Abstract
The identification of permissible HLA class II mismatches can prevent DSA in mismatched transplantation. The HLA-DR phenotype of recipients contributes to DSA formation by presenting allo-HLA-derived peptides to T-helper cells, which induces the differentiation of B cells into plasma cells. Comparing the binding affinity of self and nonself allo-HLA-derived peptides for recipients' HLA class II antigens may distinguish immunogenic HLA mismatches from nonimmunogenic ones. The binding affinities of allo-HLA-derived peptides to recipients' HLA-DR and HLA-DQ antigens were predicted using the NetMHCIIpan 3.1 server. HLA class II mismatches were classified based on whether they induced DSA and whether self or nonself peptide was predicted to bind with highest affinity to recipients' HLA-DR and HLA-DQ. Other mismatch characteristics (eplet, hydrophobic, electrostatic, and amino acid mismatch scores and PIRCHE-II) were evaluated.
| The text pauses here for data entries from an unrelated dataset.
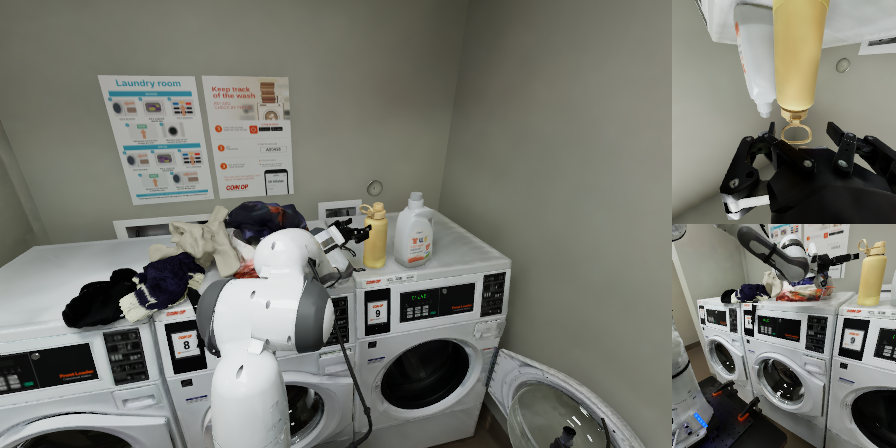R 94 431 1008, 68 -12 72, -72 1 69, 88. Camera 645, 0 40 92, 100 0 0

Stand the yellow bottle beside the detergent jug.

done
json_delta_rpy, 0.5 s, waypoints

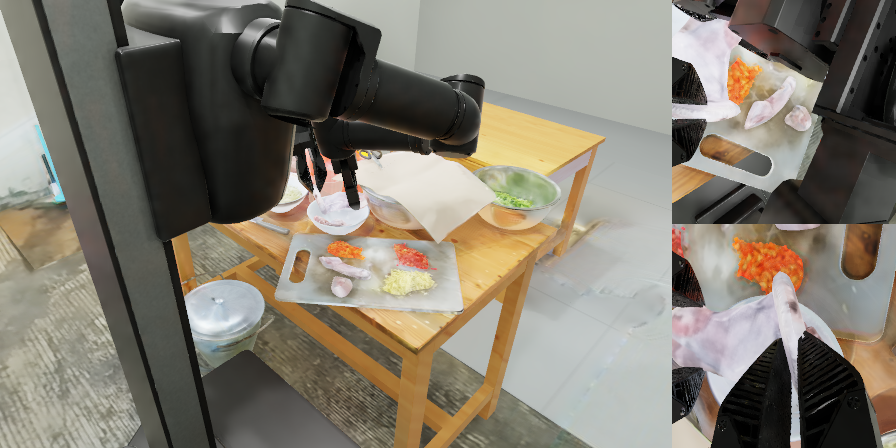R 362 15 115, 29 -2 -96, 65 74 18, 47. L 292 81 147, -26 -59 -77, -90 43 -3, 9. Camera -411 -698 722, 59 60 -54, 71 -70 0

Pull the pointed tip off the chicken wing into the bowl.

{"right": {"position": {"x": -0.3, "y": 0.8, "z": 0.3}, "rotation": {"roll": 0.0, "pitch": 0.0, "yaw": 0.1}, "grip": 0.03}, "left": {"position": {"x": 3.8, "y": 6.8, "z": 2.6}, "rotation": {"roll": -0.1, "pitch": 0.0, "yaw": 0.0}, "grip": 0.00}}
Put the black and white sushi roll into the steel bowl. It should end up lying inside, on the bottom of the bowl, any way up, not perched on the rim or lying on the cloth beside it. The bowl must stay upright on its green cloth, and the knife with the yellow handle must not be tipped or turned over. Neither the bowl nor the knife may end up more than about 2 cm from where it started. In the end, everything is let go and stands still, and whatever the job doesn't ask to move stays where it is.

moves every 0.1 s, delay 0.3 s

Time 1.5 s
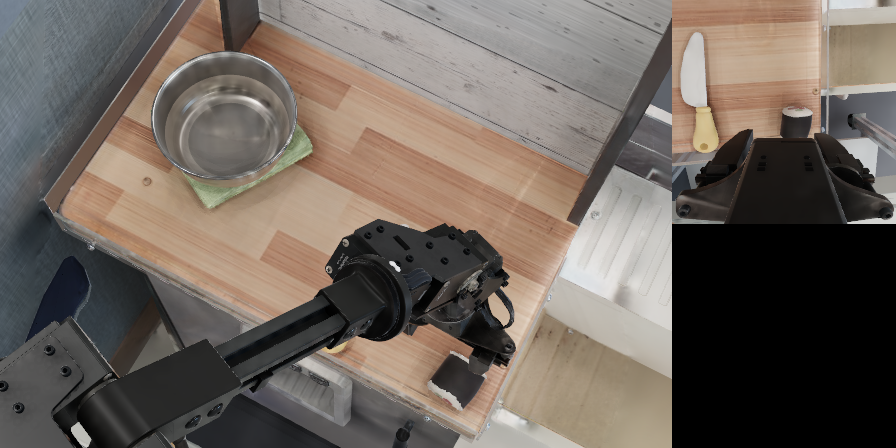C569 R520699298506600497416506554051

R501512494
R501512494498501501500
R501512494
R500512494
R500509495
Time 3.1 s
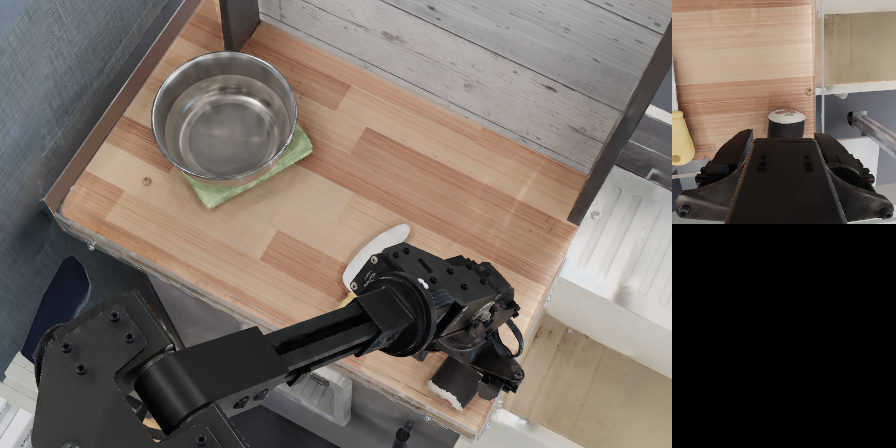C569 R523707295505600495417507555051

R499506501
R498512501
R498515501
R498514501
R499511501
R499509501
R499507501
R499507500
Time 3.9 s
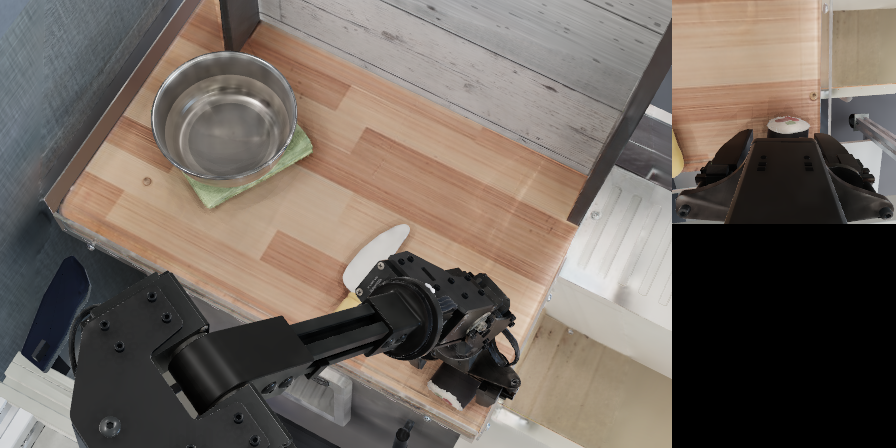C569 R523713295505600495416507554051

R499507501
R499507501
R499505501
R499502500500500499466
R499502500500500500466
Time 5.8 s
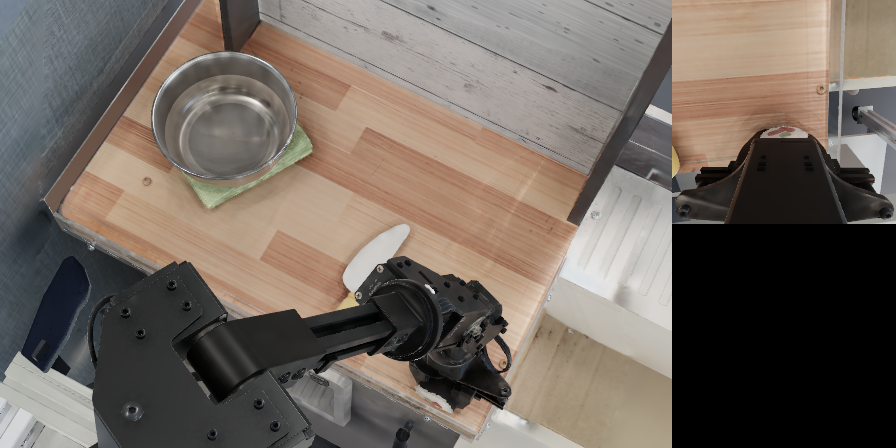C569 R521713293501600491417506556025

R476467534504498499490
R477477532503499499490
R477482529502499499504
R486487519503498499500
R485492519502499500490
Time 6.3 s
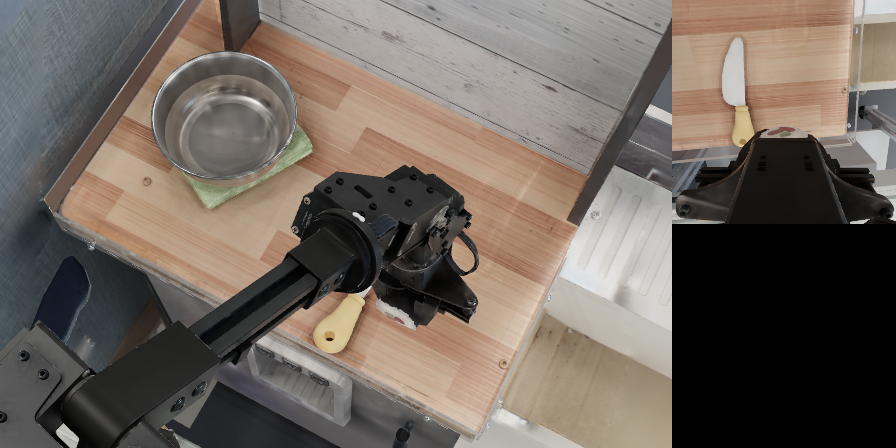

A significant association occurred between DSA formation and the predicted HLA-DR presentation of nonself peptides (P = 0.0169; accuracy = 80%; sensitivity = 88%; specificity = 63%). In contrast, mismatch characteristics did not differ significantly between mismatches that induced DSA and the ones that did not, except for PIRCHE-II (P = 0.0094). This methodology predicts DSA formation based on HLA mismatches and recipients' HLA-DR phenotype and may identify permissible HLA mismatches to help optimize HLA matching and guide donor selection.
Highlights
Human Leukocyte Antigen (HLA) incompatible transplantation frequently leads to the formation of HLA donor-specific antibodies (DSAs)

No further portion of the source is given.